The airport has some flexibility in the FAA guidance, however, its primary objective was to use it for airport employee wages and benefits, she said.

“It makes a lot of sense for ILM since employee wages and benefits are a larger expense in the operating budget,” Wilsey added. “If there is a shortfall in revenue, then we will use the CARES funding to make sure we can pay our employees and operating expenses.”

The $19.8 million can be used over the next four years, or until April 2024, and the airport has set up a reimbursement program for ILM’s actual expenses, Wilsey said.

Since February to date, ILM has used just over $1 million of its available $19.8 million to reimburse its payroll expenses, she said.
 

Passenger figures show improvement


ILM’s passenger numbers, although still well below what’s normal in an average year, showed a slight uptick from April to May.

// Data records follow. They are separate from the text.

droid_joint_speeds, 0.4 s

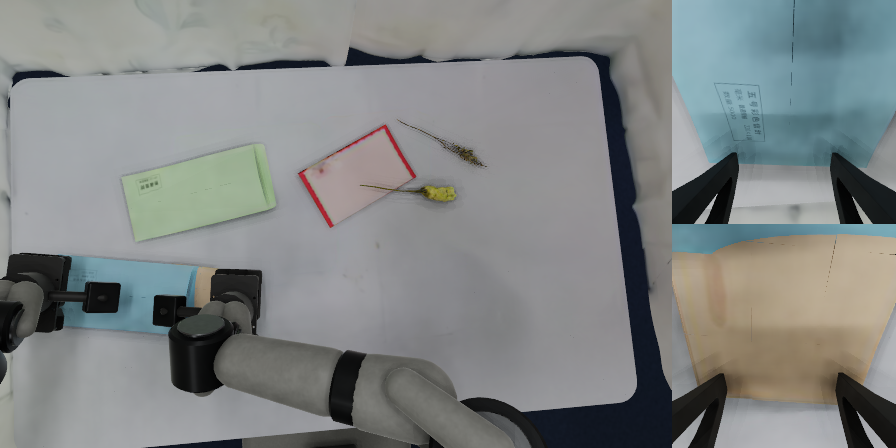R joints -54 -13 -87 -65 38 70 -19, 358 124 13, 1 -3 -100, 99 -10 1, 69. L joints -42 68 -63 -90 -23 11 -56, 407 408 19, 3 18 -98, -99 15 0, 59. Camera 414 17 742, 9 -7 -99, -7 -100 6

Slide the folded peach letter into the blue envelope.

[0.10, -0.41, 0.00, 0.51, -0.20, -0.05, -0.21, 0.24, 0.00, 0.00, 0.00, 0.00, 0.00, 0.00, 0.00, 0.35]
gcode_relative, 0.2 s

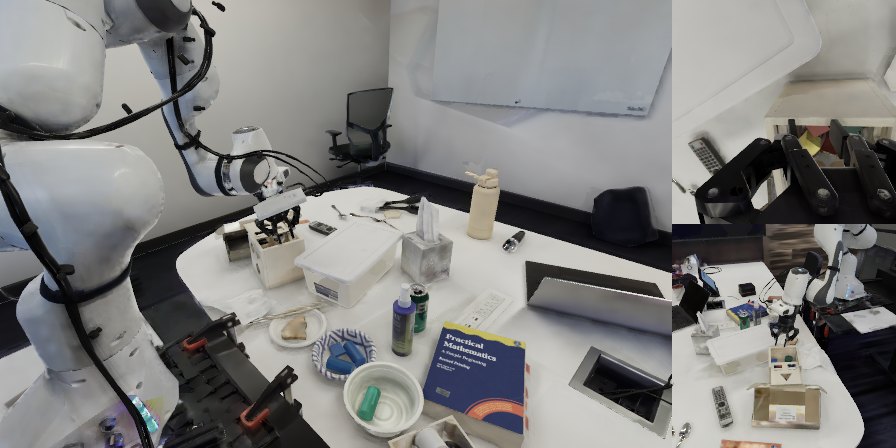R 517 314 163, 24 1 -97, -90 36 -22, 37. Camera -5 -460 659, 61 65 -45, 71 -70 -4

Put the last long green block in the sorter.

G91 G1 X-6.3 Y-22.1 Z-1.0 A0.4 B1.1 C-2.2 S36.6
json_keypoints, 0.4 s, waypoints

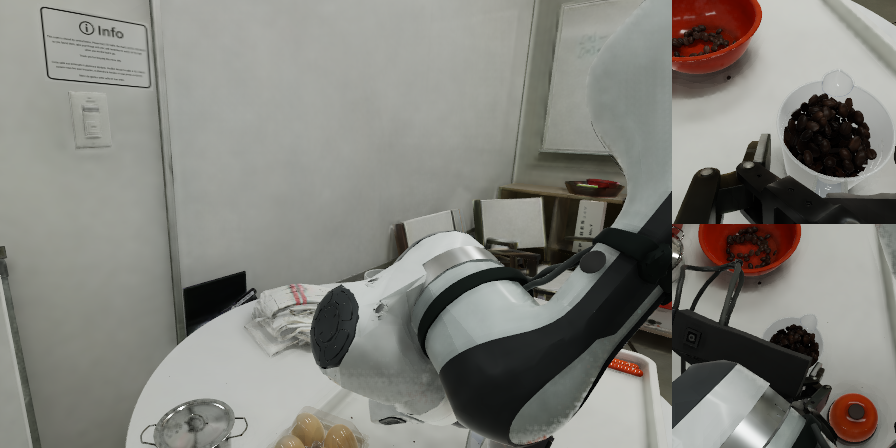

In April, airport activity plummeted to just over 3,800 total inbound and outbound passengers. There was a slight recovery in May, however, up 276% from April to a total of more than 14,300 passengers through the airport, according to ILM’s latest passenger figures.

That’s still below the traffic ILM saw last spring, with nearly 89,500 total inbound and outbound passengers in April 2019 and just over 99,700 total passengers in May 2019.

Airports across the country, however, are starting to see an increase in aircraft carrier services as major commercial airlines add capacity and resume destinations. More travelers are also flying too.

On Thursday, ILM officials said they have taken extra safety measures to further protect airport passengers and employees from the spread of the coronavirus, including features like social distancing floor markers, 19 hand sanitizer stations, seating changes and plexiglass. ILM and TSA also opened a third security lane and additional throughput capacity on Thursday, ILM officials said in a news release. 

Due to the pandemic, ILM’s three commercial carriers, American Airlines, Delta Air Lines and United Airlines, reduced service and capacity locally, nationwide and globally this spring.

Services, however, are starting to return this summer, Wilsey said. 

“Things are improving. And that’s a great sign for us. Of course, American’s schedule … one of the great notes is American is serving all of the same markets they served last year in July from ILM. So we’re back to all of our nonstop," Wilsey said. "They may be of lower frequency or a smaller aircraft but we’re back to … all of our American markets.”

In August, flight schedules are also slated to increase for both American and Delta, she said.

“Certainly, the capacity will be in our market July and August,” Wilsey said, “and we’re hoping that the travelers continue to return like they are doing right now.”